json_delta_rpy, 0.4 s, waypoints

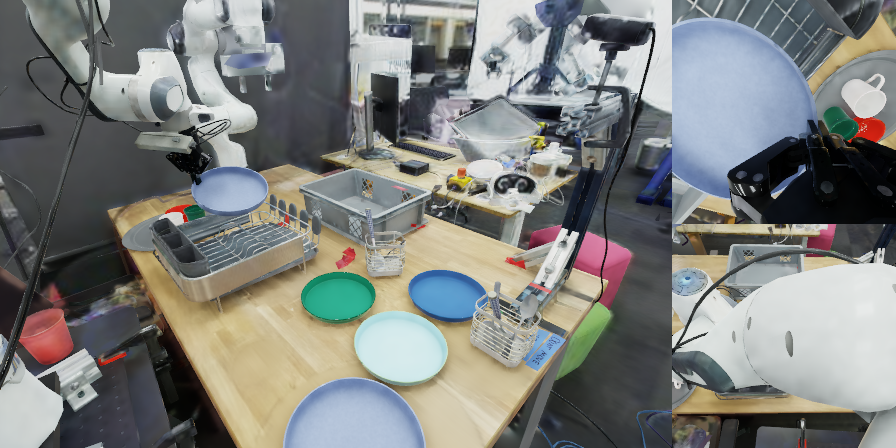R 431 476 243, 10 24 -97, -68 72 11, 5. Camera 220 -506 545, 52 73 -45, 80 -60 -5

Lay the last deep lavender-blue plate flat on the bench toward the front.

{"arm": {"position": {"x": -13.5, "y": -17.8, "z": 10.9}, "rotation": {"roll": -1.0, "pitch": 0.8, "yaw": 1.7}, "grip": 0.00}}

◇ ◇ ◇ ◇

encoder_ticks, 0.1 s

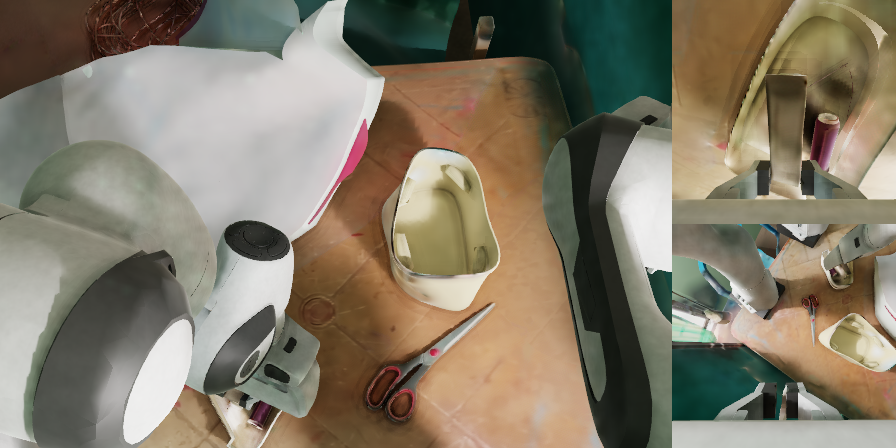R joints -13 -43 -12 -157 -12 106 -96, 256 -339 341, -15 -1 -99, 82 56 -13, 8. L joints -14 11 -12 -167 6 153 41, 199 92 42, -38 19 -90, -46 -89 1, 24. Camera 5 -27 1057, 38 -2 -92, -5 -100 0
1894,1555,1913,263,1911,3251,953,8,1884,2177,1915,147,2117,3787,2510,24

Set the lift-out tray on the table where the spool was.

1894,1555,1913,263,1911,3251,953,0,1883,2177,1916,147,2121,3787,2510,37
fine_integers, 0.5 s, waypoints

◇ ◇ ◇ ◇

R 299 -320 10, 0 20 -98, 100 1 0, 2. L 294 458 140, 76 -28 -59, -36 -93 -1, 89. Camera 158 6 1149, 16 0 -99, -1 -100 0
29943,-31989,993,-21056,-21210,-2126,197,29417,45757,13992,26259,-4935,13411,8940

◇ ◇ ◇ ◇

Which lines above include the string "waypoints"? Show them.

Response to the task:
json_delta_rpy, 0.4 s, waypoints
fine_integers, 0.5 s, waypoints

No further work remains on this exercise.